Je pensais, je pensais ce matin que trouver sa voix (et sa voie donc), en matière d’art comme de communication, et de communication au sens large… par exemple trouver le ton d’une chronique ou la manière d’exister sur un réseau, c’est trouver son premier degré.
Hier, je disais à Elric qu’être un auteur, c’était être chez soi, partir de chez soi, pour aller vers le monde. Il fallait donc déjà savoir ce qu’est chez soi et l’accepter, car nous sommes parcourus de désir, de désir de ne pas être soi, d’être autre chose.
J’ai arrêté de dessiner parce que mes dessins ne me plaisaient pas. J’ai eu beaucoup de mal à accepter ma manière d’écrire. Des années. J’aurais préféré être un écrivain punk. Je voulais être un écrivain punk !
Je voudrais être sec et froid, ce qui sort de moi est larmoyant. Horreur !

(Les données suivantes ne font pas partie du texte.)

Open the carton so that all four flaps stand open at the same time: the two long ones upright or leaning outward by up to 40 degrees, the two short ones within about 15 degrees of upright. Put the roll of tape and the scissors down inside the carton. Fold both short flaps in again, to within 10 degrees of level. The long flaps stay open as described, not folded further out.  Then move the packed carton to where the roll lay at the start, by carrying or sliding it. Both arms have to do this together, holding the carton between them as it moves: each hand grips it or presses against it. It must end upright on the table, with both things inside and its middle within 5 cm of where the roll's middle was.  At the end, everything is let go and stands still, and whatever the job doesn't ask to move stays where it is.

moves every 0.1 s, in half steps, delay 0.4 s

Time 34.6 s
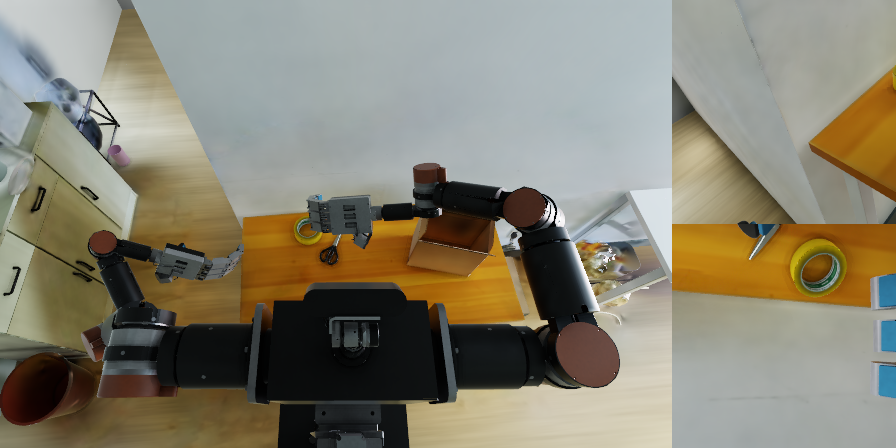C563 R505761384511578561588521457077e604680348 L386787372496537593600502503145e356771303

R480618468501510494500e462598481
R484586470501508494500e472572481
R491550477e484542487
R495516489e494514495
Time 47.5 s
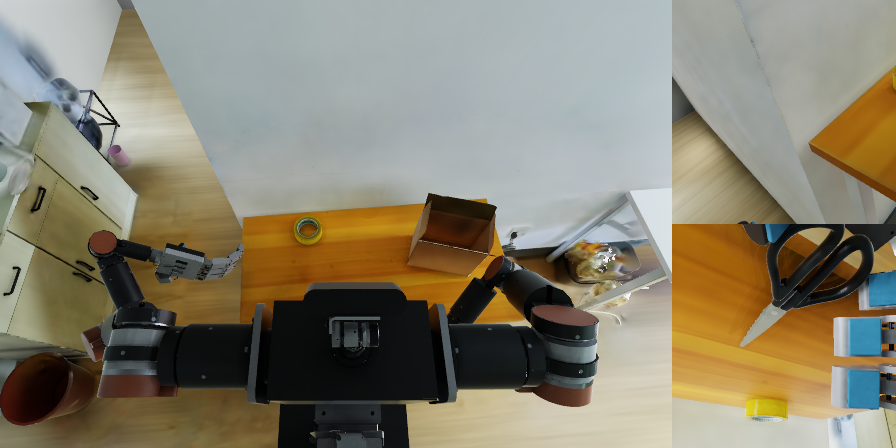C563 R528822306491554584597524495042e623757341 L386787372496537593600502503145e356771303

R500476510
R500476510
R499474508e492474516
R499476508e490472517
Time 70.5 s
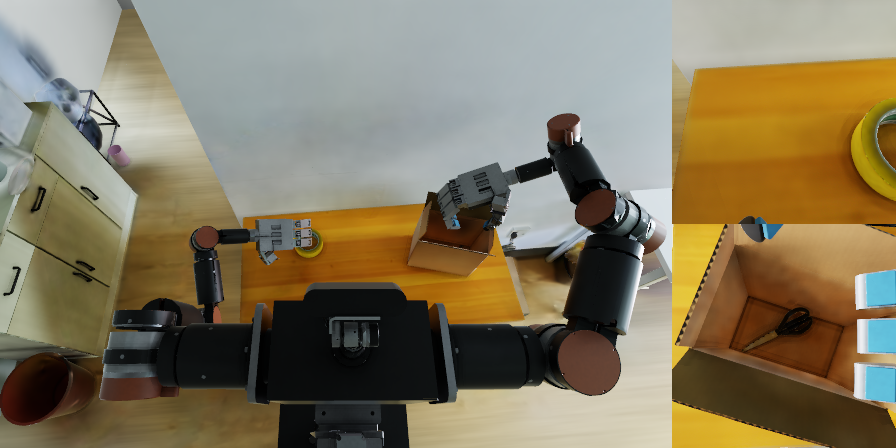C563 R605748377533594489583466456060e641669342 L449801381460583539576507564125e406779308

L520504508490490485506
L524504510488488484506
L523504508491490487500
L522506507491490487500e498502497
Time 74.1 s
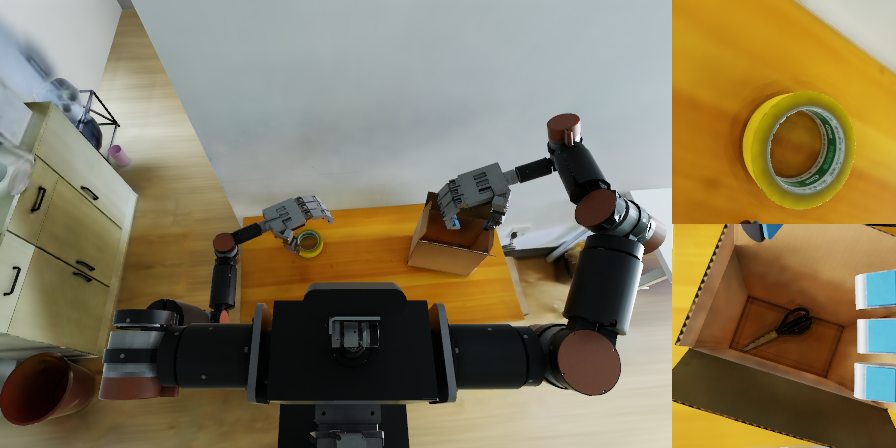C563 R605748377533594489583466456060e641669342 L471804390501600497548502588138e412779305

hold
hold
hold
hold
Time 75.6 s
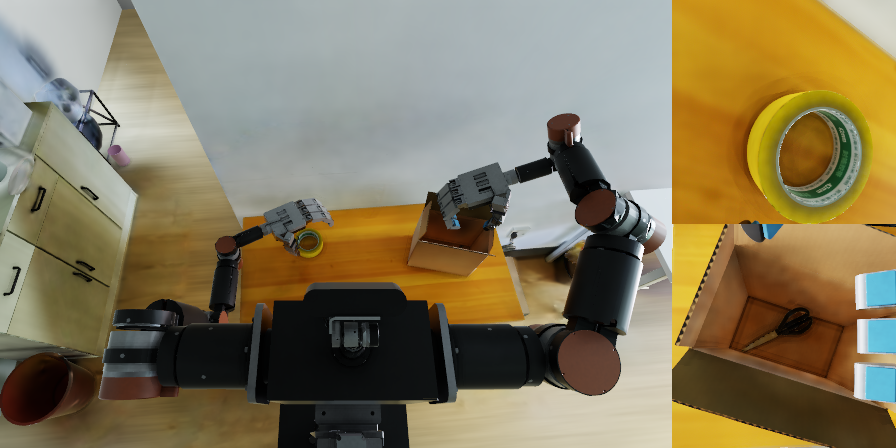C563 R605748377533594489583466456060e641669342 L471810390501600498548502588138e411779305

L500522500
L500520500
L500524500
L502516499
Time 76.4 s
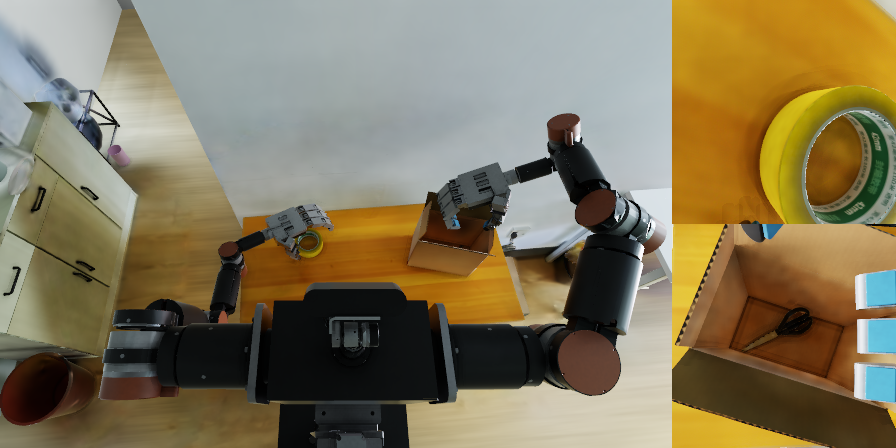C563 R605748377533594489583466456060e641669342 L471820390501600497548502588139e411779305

Mais voilà, ma sagesse fut d’accepter. Je crois qu’on passe de la jeunesse à la sagesse lorsqu’on s’accepte, qu’on accepte son premier degré, ce qu’on est, ce qu’on comprend et ne comprend pas, et qu’on arrête d’avoir peur de ce qui sort, qu’on arrête d’avoir peur d’être jugé sur ce qui sort, d’être condamné même. Et qu’on arrête aussi d’avoir peur de se faire prendre quelque chose, de se faire voler une chose qui nous aurait échappé, une intimité insupportablement indécente !
De la même manière, il faut accepter de ne pas être imperméable. Il faut accepter que nous sommes traversés par ce qui nous compose, et que ces choses anciennes ou mimétisme immédiat, arrivent en effet de l’extérieur de nous, des « autres », mais que ce ne sont pas des souillures, des influences maléfiques, mais des nourritures qui doivent passer par notre corps et notre esprit. Il faut accepter sa mémoire défaillante, et comprendre que ces défaillances n’en sont pas.
Depuis longtemps, je répète idiotement « on n’échappe pas à soi-même « . Ce qui est vrai. Mais qui est soi-même ? Impossible de le savoir sans en user. Car on use de soi-même. Il y a plusieurs manières, mais il faut toujours produire des formes. Ces formes peuvent être des actions, des mouvements, des voyages ou des conversations, des rencontres, des aventures, ou toutes les manières de garder mémoire de tout ça. Et donc toutes les manières de mise en forme de soi-même.
Lorsqu’on se regarde dans le miroir, on est toujours surpris de la distorsion entre sa perception intérieure et ce reflet qui est ce qu’on donne au monde. Et bien, être un auteur c’est accepter ce reflet, arrêter de vouloir le maquiller, le manipuler, et le connaitre, et enfin, le reconnaitre comme soi, le soi pour les autres.